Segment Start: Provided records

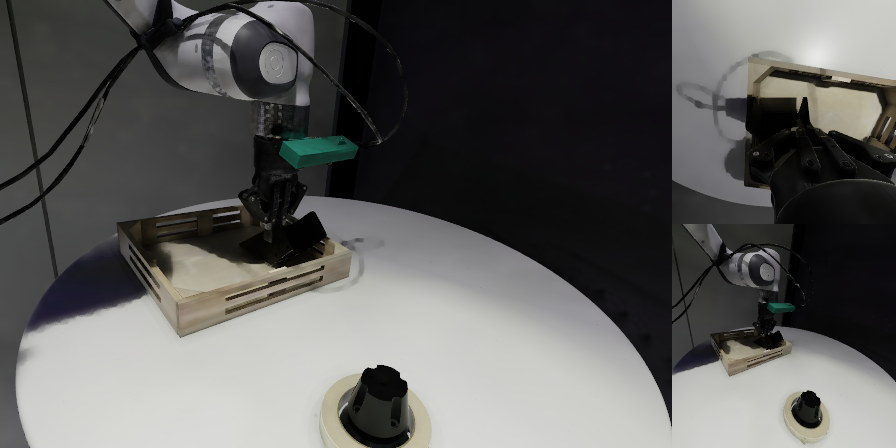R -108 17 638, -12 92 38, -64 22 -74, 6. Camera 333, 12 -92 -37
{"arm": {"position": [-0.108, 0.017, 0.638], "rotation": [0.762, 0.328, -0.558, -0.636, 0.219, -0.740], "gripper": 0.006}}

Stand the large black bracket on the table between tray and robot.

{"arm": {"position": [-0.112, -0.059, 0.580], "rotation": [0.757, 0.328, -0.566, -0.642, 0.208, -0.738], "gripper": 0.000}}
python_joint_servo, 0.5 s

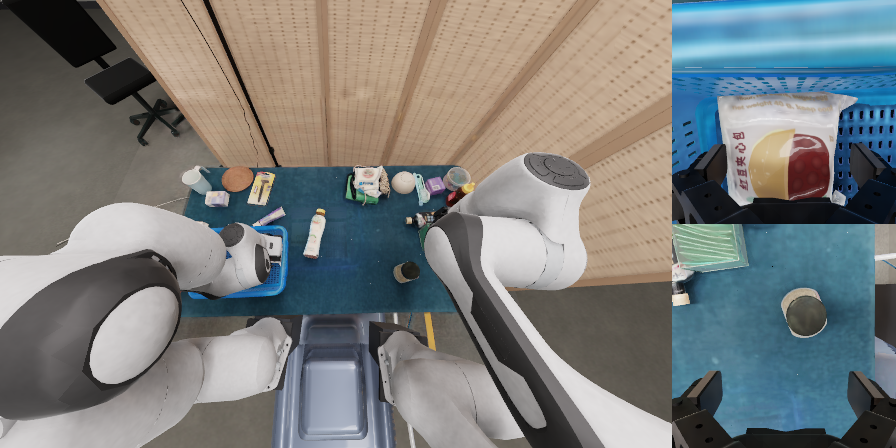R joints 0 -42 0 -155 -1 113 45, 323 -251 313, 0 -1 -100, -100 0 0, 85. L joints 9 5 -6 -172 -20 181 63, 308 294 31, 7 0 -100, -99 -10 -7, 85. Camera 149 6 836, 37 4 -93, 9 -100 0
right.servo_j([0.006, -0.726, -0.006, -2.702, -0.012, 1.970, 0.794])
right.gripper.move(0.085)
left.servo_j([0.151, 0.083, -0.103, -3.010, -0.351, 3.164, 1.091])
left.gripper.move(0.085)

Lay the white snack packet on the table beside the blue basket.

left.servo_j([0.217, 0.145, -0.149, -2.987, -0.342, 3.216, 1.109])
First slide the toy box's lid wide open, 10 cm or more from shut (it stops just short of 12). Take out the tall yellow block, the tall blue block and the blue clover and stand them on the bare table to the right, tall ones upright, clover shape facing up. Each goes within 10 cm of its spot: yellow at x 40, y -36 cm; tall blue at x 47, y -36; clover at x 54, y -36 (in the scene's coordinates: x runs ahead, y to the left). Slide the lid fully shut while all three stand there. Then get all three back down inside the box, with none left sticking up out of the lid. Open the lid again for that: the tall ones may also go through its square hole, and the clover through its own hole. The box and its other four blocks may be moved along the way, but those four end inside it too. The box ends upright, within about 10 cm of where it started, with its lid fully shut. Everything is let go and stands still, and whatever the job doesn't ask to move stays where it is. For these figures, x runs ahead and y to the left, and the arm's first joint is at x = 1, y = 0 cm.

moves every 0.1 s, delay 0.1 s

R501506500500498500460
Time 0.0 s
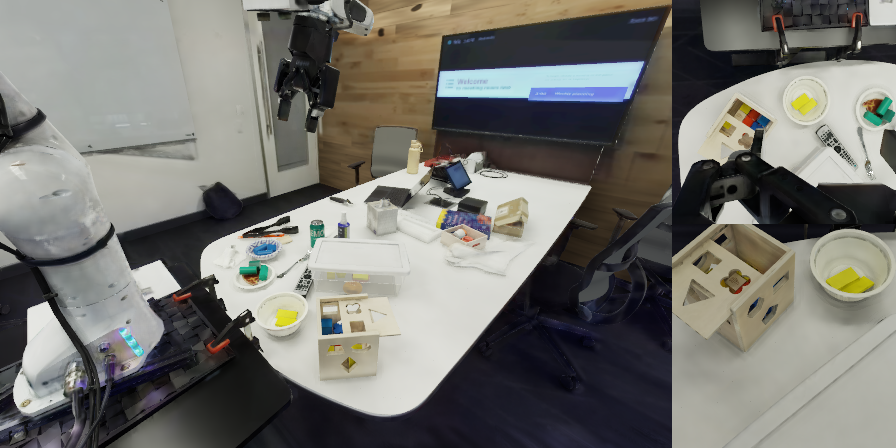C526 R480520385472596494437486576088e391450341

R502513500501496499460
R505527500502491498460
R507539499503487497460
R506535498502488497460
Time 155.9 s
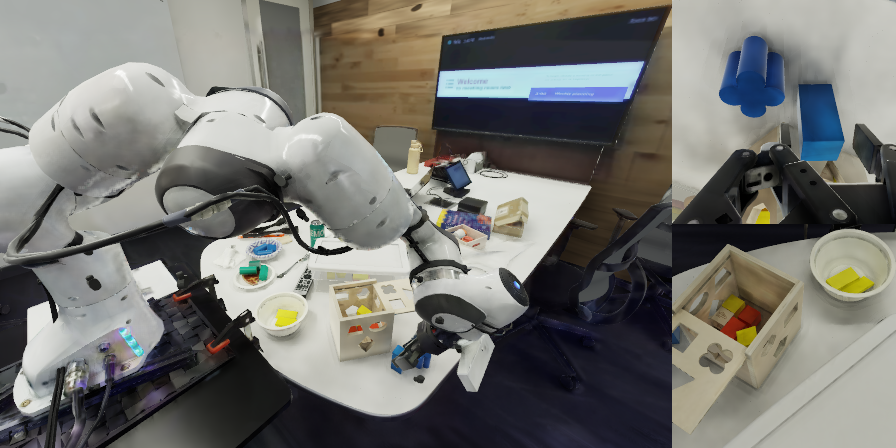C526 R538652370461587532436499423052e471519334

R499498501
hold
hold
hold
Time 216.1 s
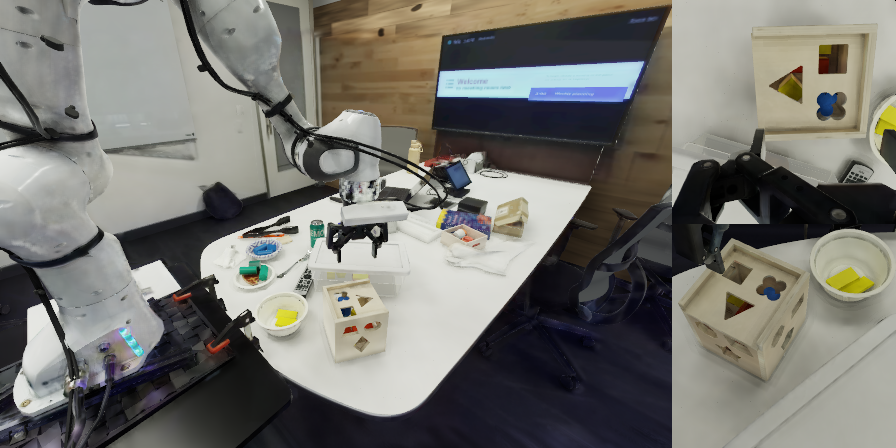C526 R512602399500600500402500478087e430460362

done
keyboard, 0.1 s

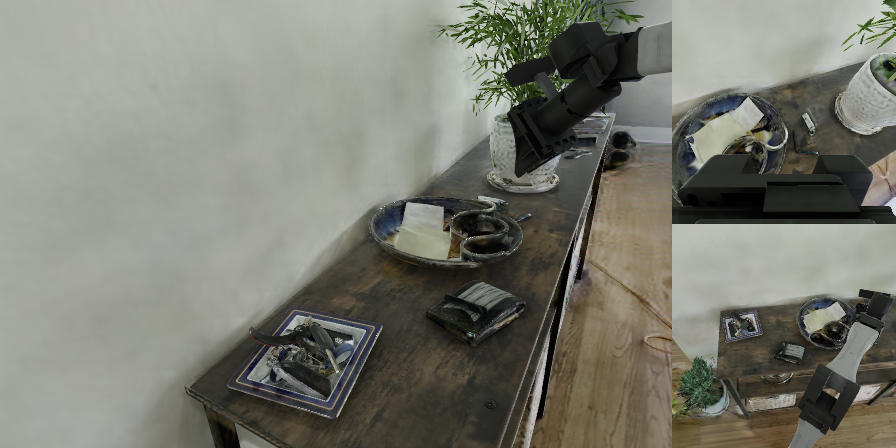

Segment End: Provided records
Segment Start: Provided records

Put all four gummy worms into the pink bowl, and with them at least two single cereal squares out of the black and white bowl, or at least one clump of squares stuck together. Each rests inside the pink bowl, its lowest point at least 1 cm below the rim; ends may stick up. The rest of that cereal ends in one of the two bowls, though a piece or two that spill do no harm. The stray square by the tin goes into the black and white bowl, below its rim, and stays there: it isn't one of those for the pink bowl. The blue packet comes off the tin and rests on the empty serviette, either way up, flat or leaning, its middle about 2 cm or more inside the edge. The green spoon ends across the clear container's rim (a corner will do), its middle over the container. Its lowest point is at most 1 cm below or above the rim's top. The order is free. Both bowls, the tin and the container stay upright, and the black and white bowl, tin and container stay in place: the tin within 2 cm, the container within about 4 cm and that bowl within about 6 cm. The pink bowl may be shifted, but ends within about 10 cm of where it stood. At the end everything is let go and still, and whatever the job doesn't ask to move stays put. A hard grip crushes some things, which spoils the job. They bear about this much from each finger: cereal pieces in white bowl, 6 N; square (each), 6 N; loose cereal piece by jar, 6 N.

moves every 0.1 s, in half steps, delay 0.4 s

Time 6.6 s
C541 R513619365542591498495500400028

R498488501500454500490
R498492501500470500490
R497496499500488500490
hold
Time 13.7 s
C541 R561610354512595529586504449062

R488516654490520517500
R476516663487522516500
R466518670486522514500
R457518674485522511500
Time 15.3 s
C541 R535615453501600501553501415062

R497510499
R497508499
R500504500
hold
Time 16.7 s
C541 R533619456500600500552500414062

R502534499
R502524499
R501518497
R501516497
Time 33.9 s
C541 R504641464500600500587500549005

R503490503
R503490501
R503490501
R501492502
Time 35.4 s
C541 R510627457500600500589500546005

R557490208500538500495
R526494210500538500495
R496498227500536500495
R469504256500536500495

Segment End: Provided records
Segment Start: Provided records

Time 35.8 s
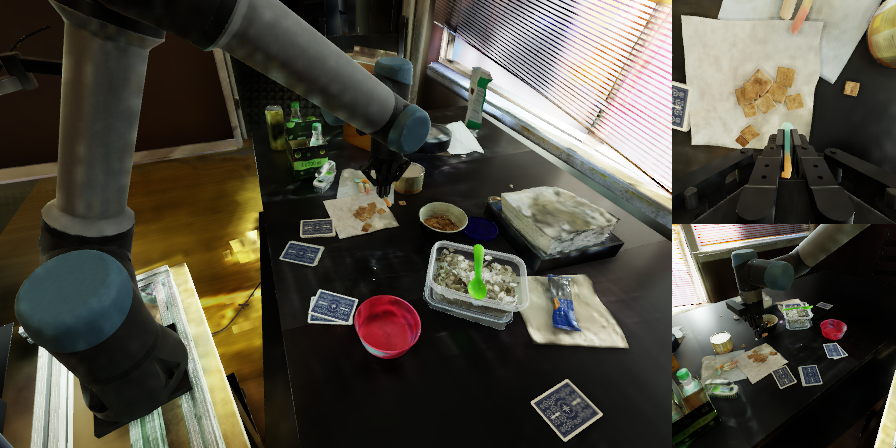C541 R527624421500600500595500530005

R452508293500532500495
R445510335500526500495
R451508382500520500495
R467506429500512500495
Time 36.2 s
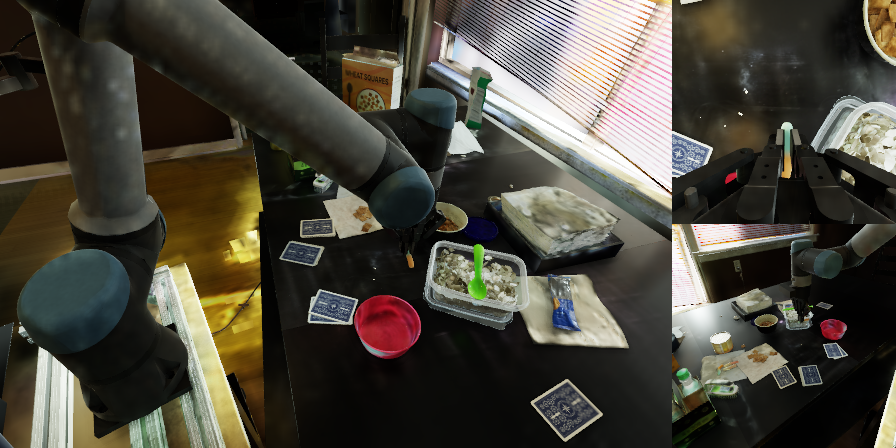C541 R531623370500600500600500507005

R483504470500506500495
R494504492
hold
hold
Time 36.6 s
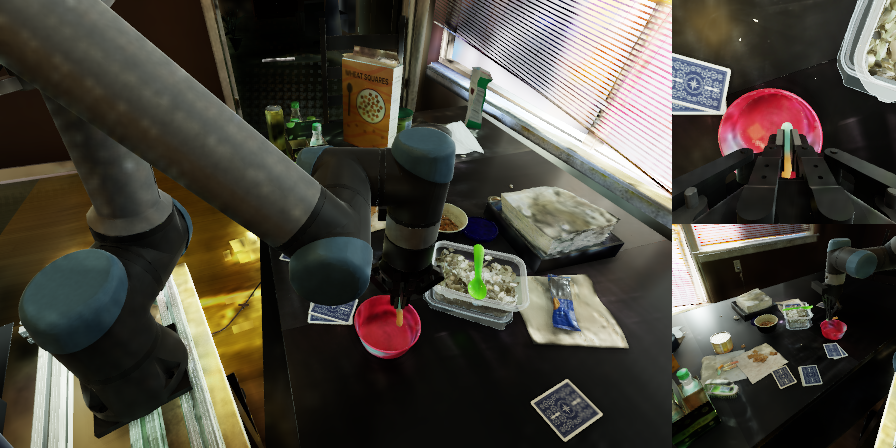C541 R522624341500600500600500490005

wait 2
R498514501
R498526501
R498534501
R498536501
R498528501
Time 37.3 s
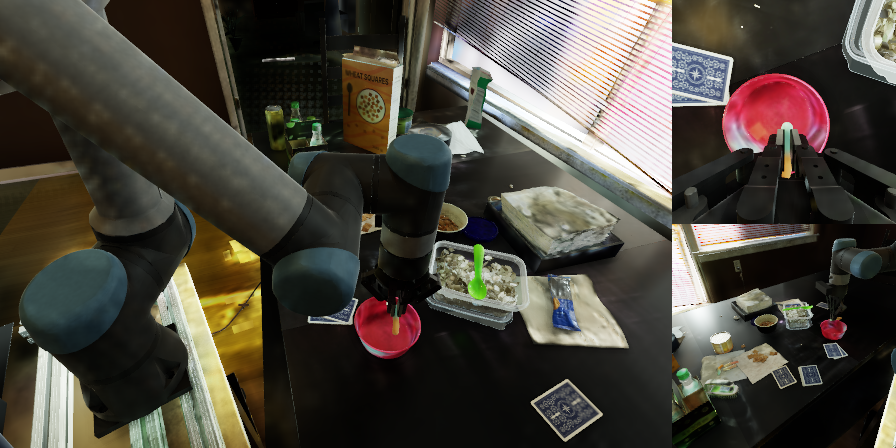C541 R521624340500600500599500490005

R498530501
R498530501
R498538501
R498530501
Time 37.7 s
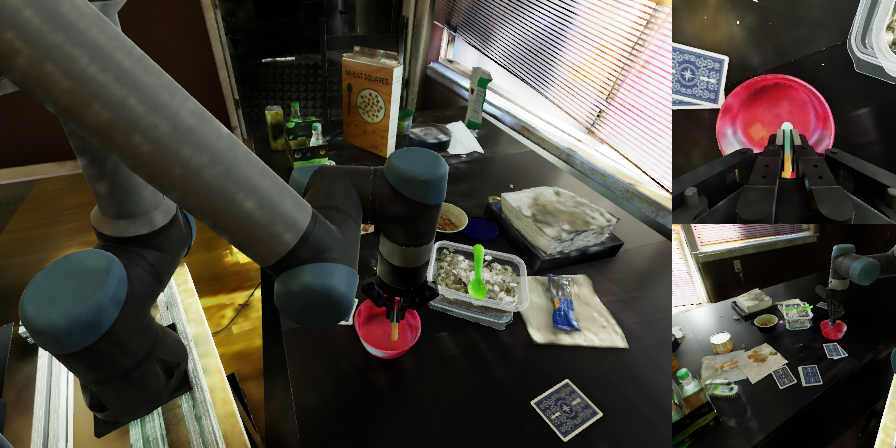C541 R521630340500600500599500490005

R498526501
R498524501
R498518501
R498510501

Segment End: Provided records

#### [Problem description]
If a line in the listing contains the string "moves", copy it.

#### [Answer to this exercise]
moves every 0.1 s, delay 0.1 s
moves every 0.1 s, in half steps, delay 0.4 s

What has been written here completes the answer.